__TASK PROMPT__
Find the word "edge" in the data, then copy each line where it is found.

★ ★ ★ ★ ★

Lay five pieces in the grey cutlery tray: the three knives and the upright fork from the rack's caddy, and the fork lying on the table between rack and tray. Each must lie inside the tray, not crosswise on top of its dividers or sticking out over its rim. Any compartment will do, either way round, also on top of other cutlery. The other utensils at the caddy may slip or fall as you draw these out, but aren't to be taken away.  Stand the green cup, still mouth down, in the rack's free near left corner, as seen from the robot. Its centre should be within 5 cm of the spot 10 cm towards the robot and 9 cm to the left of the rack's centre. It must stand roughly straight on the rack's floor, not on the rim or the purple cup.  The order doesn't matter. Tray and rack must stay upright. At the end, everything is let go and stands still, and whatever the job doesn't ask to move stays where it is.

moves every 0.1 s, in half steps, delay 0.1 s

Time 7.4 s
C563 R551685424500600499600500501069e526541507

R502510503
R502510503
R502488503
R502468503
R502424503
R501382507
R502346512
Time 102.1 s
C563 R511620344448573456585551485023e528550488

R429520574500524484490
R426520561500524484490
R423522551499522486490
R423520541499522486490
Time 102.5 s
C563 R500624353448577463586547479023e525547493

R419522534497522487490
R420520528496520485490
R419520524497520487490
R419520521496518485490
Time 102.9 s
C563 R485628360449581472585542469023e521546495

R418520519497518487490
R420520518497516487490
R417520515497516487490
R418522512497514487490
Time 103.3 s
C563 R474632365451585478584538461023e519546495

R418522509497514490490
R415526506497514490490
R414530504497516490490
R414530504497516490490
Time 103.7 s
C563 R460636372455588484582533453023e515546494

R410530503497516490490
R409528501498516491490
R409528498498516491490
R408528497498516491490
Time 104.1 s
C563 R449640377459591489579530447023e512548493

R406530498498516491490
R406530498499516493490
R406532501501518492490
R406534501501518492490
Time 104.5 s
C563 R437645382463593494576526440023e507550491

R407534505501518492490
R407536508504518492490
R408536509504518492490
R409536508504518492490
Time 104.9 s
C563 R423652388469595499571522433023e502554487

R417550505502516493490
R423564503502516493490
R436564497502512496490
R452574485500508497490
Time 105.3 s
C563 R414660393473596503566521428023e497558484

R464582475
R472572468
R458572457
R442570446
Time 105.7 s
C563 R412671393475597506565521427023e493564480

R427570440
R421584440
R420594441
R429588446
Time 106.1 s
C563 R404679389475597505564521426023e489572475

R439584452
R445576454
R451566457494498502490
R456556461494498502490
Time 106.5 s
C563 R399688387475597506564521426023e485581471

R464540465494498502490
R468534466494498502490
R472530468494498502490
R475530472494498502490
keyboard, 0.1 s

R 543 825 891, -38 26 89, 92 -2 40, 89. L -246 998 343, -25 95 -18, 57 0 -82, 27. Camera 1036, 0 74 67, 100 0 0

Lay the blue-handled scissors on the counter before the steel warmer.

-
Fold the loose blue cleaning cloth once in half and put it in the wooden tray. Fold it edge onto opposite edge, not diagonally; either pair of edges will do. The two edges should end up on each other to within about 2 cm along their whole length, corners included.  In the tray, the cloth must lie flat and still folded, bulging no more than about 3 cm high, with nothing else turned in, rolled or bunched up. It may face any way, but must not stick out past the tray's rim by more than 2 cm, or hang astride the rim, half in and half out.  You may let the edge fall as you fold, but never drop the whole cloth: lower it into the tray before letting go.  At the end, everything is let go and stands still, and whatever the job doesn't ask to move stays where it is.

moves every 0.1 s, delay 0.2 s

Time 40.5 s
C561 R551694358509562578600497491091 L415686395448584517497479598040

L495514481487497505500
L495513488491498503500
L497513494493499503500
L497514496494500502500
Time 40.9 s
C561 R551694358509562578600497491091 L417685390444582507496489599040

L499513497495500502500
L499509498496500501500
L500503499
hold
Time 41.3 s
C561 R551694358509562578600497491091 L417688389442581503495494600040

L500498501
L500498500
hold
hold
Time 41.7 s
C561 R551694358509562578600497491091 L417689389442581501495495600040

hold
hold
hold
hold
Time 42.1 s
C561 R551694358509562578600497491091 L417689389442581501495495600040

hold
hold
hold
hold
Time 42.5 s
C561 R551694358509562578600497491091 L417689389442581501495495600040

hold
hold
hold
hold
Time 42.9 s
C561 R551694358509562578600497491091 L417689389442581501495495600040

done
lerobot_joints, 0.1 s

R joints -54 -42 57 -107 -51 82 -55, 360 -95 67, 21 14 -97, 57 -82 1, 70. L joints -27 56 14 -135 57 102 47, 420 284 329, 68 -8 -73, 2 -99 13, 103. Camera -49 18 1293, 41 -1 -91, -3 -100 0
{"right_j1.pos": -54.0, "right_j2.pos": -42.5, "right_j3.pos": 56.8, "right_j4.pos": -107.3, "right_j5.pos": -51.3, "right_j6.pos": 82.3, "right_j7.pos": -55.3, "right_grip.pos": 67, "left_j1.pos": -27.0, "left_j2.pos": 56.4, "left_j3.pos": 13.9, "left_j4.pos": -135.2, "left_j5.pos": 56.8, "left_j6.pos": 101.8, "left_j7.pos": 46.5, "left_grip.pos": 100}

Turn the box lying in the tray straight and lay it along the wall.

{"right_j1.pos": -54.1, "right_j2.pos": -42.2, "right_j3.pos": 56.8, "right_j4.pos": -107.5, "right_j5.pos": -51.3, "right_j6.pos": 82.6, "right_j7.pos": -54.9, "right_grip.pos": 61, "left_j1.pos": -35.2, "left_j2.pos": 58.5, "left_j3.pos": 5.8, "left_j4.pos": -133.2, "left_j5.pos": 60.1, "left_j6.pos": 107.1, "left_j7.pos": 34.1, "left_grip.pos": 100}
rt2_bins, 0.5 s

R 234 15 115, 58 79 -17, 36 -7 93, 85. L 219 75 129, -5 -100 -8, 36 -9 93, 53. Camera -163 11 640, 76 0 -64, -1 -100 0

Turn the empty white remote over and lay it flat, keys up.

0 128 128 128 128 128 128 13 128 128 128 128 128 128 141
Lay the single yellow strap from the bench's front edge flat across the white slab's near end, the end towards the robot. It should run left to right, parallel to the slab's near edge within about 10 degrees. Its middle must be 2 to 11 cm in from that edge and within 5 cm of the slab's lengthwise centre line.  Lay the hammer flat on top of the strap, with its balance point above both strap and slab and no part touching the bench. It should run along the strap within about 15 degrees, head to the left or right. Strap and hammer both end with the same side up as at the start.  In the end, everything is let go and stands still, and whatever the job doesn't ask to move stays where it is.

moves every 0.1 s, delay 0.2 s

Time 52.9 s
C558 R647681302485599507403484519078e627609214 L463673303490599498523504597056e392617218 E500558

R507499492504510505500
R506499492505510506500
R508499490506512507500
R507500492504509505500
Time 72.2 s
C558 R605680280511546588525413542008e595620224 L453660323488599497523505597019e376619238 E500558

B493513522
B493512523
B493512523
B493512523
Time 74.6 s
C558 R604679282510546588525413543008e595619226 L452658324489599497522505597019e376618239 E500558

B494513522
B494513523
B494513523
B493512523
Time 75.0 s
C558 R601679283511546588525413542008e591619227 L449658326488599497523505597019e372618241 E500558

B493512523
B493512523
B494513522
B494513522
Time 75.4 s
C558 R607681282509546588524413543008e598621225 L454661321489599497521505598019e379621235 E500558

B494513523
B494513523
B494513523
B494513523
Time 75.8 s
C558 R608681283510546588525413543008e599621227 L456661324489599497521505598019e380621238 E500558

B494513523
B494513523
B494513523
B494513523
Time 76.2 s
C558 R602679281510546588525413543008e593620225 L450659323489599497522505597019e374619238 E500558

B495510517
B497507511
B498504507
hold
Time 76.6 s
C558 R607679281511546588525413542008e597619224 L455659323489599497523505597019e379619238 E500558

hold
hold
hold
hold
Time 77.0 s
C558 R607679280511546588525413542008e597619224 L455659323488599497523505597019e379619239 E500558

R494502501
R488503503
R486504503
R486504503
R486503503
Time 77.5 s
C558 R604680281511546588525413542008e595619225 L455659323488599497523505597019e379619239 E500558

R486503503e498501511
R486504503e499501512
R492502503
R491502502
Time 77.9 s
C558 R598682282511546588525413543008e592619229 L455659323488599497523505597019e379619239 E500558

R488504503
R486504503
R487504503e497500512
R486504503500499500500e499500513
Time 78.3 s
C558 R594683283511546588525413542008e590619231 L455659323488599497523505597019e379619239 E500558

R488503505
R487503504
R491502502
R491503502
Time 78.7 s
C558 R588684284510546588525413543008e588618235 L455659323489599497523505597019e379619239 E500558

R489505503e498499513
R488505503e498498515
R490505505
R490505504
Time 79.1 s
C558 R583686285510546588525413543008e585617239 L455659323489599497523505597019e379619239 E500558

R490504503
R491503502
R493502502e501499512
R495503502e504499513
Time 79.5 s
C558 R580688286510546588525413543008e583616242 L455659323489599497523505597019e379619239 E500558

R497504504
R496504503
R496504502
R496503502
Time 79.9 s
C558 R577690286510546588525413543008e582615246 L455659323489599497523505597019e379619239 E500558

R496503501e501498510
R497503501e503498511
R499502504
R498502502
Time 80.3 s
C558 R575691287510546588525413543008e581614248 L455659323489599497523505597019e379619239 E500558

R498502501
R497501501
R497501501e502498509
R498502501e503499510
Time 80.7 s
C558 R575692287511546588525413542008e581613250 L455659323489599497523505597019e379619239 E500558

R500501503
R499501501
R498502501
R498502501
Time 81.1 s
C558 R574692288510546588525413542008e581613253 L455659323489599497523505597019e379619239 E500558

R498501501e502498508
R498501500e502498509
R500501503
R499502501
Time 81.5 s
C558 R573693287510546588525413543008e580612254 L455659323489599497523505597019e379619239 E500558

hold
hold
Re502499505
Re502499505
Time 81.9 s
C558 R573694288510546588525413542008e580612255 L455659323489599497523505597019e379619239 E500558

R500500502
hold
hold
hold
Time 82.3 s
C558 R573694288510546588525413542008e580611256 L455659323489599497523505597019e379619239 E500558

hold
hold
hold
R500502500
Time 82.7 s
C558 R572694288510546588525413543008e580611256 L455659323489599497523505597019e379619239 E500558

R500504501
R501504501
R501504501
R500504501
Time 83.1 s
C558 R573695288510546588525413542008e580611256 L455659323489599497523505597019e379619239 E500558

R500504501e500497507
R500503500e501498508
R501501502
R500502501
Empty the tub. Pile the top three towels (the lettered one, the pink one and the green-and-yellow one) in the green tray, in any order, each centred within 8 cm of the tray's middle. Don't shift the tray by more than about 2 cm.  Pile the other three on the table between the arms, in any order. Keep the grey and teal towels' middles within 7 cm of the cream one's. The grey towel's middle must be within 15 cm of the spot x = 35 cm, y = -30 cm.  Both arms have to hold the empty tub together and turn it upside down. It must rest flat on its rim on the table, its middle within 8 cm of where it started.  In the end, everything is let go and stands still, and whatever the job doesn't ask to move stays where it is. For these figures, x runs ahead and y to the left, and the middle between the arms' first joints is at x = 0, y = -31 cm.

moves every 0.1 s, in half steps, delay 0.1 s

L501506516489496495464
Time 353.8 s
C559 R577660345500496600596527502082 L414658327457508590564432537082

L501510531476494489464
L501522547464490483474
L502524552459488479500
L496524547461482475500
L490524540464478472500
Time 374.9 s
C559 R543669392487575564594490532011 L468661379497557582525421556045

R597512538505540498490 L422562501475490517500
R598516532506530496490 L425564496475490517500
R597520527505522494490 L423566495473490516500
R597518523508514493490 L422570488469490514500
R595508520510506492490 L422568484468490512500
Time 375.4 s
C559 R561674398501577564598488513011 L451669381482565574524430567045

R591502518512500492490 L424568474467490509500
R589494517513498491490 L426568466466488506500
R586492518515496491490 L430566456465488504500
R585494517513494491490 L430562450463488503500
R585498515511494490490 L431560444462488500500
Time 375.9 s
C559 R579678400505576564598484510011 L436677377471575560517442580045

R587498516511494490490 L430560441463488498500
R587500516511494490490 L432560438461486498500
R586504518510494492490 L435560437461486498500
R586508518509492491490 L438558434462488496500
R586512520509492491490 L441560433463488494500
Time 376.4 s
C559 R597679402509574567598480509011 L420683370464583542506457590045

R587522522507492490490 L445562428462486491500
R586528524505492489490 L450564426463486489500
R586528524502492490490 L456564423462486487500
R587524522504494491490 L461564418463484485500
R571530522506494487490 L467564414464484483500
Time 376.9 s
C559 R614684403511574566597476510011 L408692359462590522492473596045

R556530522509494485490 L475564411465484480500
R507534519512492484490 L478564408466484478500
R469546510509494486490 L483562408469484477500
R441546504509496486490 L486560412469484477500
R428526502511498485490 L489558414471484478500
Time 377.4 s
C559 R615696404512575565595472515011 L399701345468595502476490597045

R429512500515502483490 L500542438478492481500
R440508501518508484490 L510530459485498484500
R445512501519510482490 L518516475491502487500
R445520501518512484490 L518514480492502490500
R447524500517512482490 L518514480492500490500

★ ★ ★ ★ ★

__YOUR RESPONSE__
Fold the loose blue cleaning cloth once in half and put it in the wooden tray. Fold it edge onto opposite edge, not diagonally; either pair of edges will do. The two edges should end up on each other to within about 2 cm along their whole length, corners included.  In the tray, the cloth must lie flat and still folded, bulging no more than about 3 cm high, with nothing else turned in, rolled or bunched up. It may face any way, but must not stick out past the tray's rim by more than 2 cm, or hang astride the rim, half in and half out.  You may let the edge fall as you fold, but never drop the whole cloth: lower it into the tray before letting go.  At the end, everything is let go and stands still, and whatever the job doesn't ask to move stays where it is.
Lay the single yellow strap from the bench's front edge flat across the white slab's near end, the end towards the robot. It should run left to right, parallel to the slab's near edge within about 10 degrees. Its middle must be 2 to 11 cm in from that edge and within 5 cm of the slab's lengthwise centre line.  Lay the hammer flat on top of the strap, with its balance point above both strap and slab and no part touching the bench. It should run along the strap within about 15 degrees, head to the left or right. Strap and hammer both end with the same side up as at the start.  In the end, everything is let go and stands still, and whatever the job doesn't ask to move stays where it is.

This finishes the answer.